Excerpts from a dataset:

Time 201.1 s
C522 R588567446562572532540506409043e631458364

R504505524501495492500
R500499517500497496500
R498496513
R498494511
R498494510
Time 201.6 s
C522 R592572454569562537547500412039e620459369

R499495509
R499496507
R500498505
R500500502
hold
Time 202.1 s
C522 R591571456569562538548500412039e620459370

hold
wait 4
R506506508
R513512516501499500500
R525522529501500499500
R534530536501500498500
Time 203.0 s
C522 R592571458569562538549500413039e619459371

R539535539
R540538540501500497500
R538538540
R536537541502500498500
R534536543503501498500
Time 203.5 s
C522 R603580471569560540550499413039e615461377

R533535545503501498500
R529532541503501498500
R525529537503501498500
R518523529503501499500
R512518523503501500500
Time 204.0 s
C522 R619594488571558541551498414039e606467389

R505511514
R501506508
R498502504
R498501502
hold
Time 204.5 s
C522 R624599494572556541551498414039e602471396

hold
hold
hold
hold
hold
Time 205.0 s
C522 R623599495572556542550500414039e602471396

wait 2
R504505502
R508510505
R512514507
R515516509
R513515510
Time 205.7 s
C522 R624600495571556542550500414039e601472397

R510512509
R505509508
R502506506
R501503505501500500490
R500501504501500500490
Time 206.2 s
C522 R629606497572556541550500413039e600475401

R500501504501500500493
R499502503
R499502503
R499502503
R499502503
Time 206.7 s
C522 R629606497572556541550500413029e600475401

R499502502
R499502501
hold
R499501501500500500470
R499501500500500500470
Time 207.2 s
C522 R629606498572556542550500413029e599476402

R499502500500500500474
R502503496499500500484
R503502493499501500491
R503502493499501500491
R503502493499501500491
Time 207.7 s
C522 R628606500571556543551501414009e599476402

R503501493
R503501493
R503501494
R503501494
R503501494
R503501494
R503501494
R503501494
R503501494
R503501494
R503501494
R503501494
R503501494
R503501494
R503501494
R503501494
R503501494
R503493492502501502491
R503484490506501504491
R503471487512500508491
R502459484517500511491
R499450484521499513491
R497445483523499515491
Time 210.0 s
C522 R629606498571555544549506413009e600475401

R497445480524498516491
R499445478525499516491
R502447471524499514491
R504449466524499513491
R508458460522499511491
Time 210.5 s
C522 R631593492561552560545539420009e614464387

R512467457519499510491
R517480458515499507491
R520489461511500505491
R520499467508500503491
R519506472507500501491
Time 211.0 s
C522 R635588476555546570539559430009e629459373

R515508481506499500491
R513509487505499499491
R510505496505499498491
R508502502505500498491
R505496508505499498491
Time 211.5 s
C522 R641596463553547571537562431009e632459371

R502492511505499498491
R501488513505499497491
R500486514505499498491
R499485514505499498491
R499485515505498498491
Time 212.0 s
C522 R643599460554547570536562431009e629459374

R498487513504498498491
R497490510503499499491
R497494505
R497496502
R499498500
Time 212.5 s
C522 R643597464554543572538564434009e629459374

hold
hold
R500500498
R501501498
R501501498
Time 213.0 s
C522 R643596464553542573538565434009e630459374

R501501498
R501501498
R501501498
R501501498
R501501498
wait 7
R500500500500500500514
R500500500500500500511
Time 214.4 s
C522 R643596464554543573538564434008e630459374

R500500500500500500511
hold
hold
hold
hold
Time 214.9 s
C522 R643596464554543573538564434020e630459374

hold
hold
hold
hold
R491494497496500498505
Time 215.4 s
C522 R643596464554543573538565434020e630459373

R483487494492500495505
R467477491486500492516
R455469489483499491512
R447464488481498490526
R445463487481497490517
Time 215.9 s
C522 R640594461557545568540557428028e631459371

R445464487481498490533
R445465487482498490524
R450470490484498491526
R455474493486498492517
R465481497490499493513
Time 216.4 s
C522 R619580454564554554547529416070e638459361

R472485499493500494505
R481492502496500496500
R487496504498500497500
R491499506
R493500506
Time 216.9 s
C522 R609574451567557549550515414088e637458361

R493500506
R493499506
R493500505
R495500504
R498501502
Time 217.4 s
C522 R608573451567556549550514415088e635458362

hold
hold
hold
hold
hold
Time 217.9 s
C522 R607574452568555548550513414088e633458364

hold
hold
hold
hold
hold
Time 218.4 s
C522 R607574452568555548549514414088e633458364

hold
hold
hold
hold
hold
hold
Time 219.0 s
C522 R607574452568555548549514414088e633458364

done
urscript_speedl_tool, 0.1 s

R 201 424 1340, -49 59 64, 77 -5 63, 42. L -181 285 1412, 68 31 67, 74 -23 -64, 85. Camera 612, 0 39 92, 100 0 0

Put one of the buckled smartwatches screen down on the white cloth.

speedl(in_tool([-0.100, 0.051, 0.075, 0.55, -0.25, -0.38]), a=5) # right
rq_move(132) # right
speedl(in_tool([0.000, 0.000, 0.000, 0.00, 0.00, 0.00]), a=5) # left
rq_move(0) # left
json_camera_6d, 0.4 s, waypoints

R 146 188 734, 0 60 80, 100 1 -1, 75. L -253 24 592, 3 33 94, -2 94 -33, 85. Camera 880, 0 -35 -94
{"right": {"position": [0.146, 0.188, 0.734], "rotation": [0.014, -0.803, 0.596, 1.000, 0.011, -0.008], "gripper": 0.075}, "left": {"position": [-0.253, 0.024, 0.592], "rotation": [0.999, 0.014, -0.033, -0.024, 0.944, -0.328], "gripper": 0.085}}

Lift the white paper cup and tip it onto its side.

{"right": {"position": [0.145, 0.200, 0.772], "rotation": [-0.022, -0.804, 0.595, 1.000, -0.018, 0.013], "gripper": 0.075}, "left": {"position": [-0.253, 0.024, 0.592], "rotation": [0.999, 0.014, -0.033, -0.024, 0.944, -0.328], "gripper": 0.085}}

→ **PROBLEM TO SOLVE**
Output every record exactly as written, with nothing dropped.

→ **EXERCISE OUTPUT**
Time 201.1 s
C522 R588567446562572532540506409043e631458364

R504505524501495492500
R500499517500497496500
R498496513
R498494511
R498494510
Time 201.6 s
C522 R592572454569562537547500412039e620459369

R499495509
R499496507
R500498505
R500500502
hold
Time 202.1 s
C522 R591571456569562538548500412039e620459370

hold
wait 4
R506506508
R513512516501499500500
R525522529501500499500
R534530536501500498500
Time 203.0 s
C522 R592571458569562538549500413039e619459371

R539535539
R540538540501500497500
R538538540
R536537541502500498500
R534536543503501498500
Time 203.5 s
C522 R603580471569560540550499413039e615461377

R533535545503501498500
R529532541503501498500
R525529537503501498500
R518523529503501499500
R512518523503501500500
Time 204.0 s
C522 R619594488571558541551498414039e606467389

R505511514
R501506508
R498502504
R498501502
hold
Time 204.5 s
C522 R624599494572556541551498414039e602471396

hold
hold
hold
hold
hold
Time 205.0 s
C522 R623599495572556542550500414039e602471396

wait 2
R504505502
R508510505
R512514507
R515516509
R513515510
Time 205.7 s
C522 R624600495571556542550500414039e601472397

R510512509
R505509508
R502506506
R501503505501500500490
R500501504501500500490
Time 206.2 s
C522 R629606497572556541550500413039e600475401

R500501504501500500493
R499502503
R499502503
R499502503
R499502503
Time 206.7 s
C522 R629606497572556541550500413029e600475401

R499502502
R499502501
hold
R499501501500500500470
R499501500500500500470
Time 207.2 s
C522 R629606498572556542550500413029e599476402

R499502500500500500474
R502503496499500500484
R503502493499501500491
R503502493499501500491
R503502493499501500491
Time 207.7 s
C522 R628606500571556543551501414009e599476402

R503501493
R503501493
R503501494
R503501494
R503501494
R503501494
R503501494
R503501494
R503501494
R503501494
R503501494
R503501494
R503501494
R503501494
R503501494
R503501494
R503501494
R503493492502501502491
R503484490506501504491
R503471487512500508491
R502459484517500511491
R499450484521499513491
R497445483523499515491
Time 210.0 s
C522 R629606498571555544549506413009e600475401

R497445480524498516491
R499445478525499516491
R502447471524499514491
R504449466524499513491
R508458460522499511491
Time 210.5 s
C522 R631593492561552560545539420009e614464387

R512467457519499510491
R517480458515499507491
R520489461511500505491
R520499467508500503491
R519506472507500501491
Time 211.0 s
C522 R635588476555546570539559430009e629459373

R515508481506499500491
R513509487505499499491
R510505496505499498491
R508502502505500498491
R505496508505499498491
Time 211.5 s
C522 R641596463553547571537562431009e632459371

R502492511505499498491
R501488513505499497491
R500486514505499498491
R499485514505499498491
R499485515505498498491
Time 212.0 s
C522 R643599460554547570536562431009e629459374

R498487513504498498491
R497490510503499499491
R497494505
R497496502
R499498500
Time 212.5 s
C522 R643597464554543572538564434009e629459374

hold
hold
R500500498
R501501498
R501501498
Time 213.0 s
C522 R643596464553542573538565434009e630459374

R501501498
R501501498
R501501498
R501501498
R501501498
wait 7
R500500500500500500514
R500500500500500500511
Time 214.4 s
C522 R643596464554543573538564434008e630459374

R500500500500500500511
hold
hold
hold
hold
Time 214.9 s
C522 R643596464554543573538564434020e630459374

hold
hold
hold
hold
R491494497496500498505
Time 215.4 s
C522 R643596464554543573538565434020e630459373

R483487494492500495505
R467477491486500492516
R455469489483499491512
R447464488481498490526
R445463487481497490517
Time 215.9 s
C522 R640594461557545568540557428028e631459371

R445464487481498490533
R445465487482498490524
R450470490484498491526
R455474493486498492517
R465481497490499493513
Time 216.4 s
C522 R619580454564554554547529416070e638459361

R472485499493500494505
R481492502496500496500
R487496504498500497500
R491499506
R493500506
Time 216.9 s
C522 R609574451567557549550515414088e637458361

R493500506
R493499506
R493500505
R495500504
R498501502
Time 217.4 s
C522 R608573451567556549550514415088e635458362

hold
hold
hold
hold
hold
Time 217.9 s
C522 R607574452568555548550513414088e633458364

hold
hold
hold
hold
hold
Time 218.4 s
C522 R607574452568555548549514414088e633458364

hold
hold
hold
hold
hold
hold
Time 219.0 s
C522 R607574452568555548549514414088e633458364

done
urscript_speedl_tool, 0.1 s

R 201 424 1340, -49 59 64, 77 -5 63, 42. L -181 285 1412, 68 31 67, 74 -23 -64, 85. Camera 612, 0 39 92, 100 0 0

Put one of the buckled smartwatches screen down on the white cloth.

speedl(in_tool([-0.100, 0.051, 0.075, 0.55, -0.25, -0.38]), a=5) # right
rq_move(132) # right
speedl(in_tool([0.000, 0.000, 0.000, 0.00, 0.00, 0.00]), a=5) # left
rq_move(0) # left
json_camera_6d, 0.4 s, waypoints

R 146 188 734, 0 60 80, 100 1 -1, 75. L -253 24 592, 3 33 94, -2 94 -33, 85. Camera 880, 0 -35 -94
{"right": {"position": [0.146, 0.188, 0.734], "rotation": [0.014, -0.803, 0.596, 1.000, 0.011, -0.008], "gripper": 0.075}, "left": {"position": [-0.253, 0.024, 0.592], "rotation": [0.999, 0.014, -0.033, -0.024, 0.944, -0.328], "gripper": 0.085}}

Lift the white paper cup and tip it onto its side.

{"right": {"position": [0.145, 0.200, 0.772], "rotation": [-0.022, -0.804, 0.595, 1.000, -0.018, 0.013], "gripper": 0.075}, "left": {"position": [-0.253, 0.024, 0.592], "rotation": [0.999, 0.014, -0.033, -0.024, 0.944, -0.328], "gripper": 0.085}}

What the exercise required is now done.